As Irving looks to move on and find a franchise he can call his own, judging by the teams he’s reportedly interested in, it’s obvious that he’s in search of an impactful legacy, not necessarily a team that’s contending at this very moment. At the very least, it would be interesting to know whether he would consider the Sixers or not.
For Colangelo and the franchise, their return to respectability, despite the excitement surrounding them, is surrounded by uncertainty and “if” scenarios…
If Joel Embiid can stay healthy…
If Ben Simmons is as good as advertised…
If Markelle Fultz is the real deal…
On the other hand, Kyrie Irving is a sure thing.
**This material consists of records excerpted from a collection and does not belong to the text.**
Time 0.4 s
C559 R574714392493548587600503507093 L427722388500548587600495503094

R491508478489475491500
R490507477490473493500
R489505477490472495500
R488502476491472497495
So if Bryan Colangelo got a call from the Cavaliers, at the very least, he would listen.
With LeBron James already seeming to have one foot out the door, for the Cavs, the most prudent thing to do when entertaining trade offers for Irving it to imagine that he’s already gone. He has the power to end the speculation over his future, and especially with Irving’s status hanging in the balance, could easily notify management of his intention to remain long term and encourage the team to move Irving for pieces that will continue to help him contend today.
Short of that, the Cavs should do what James has been for all these years—acting in its own best interest.
Engineering a trade that sends Irving to Philadelphia in exchange for future assets would be exactly that.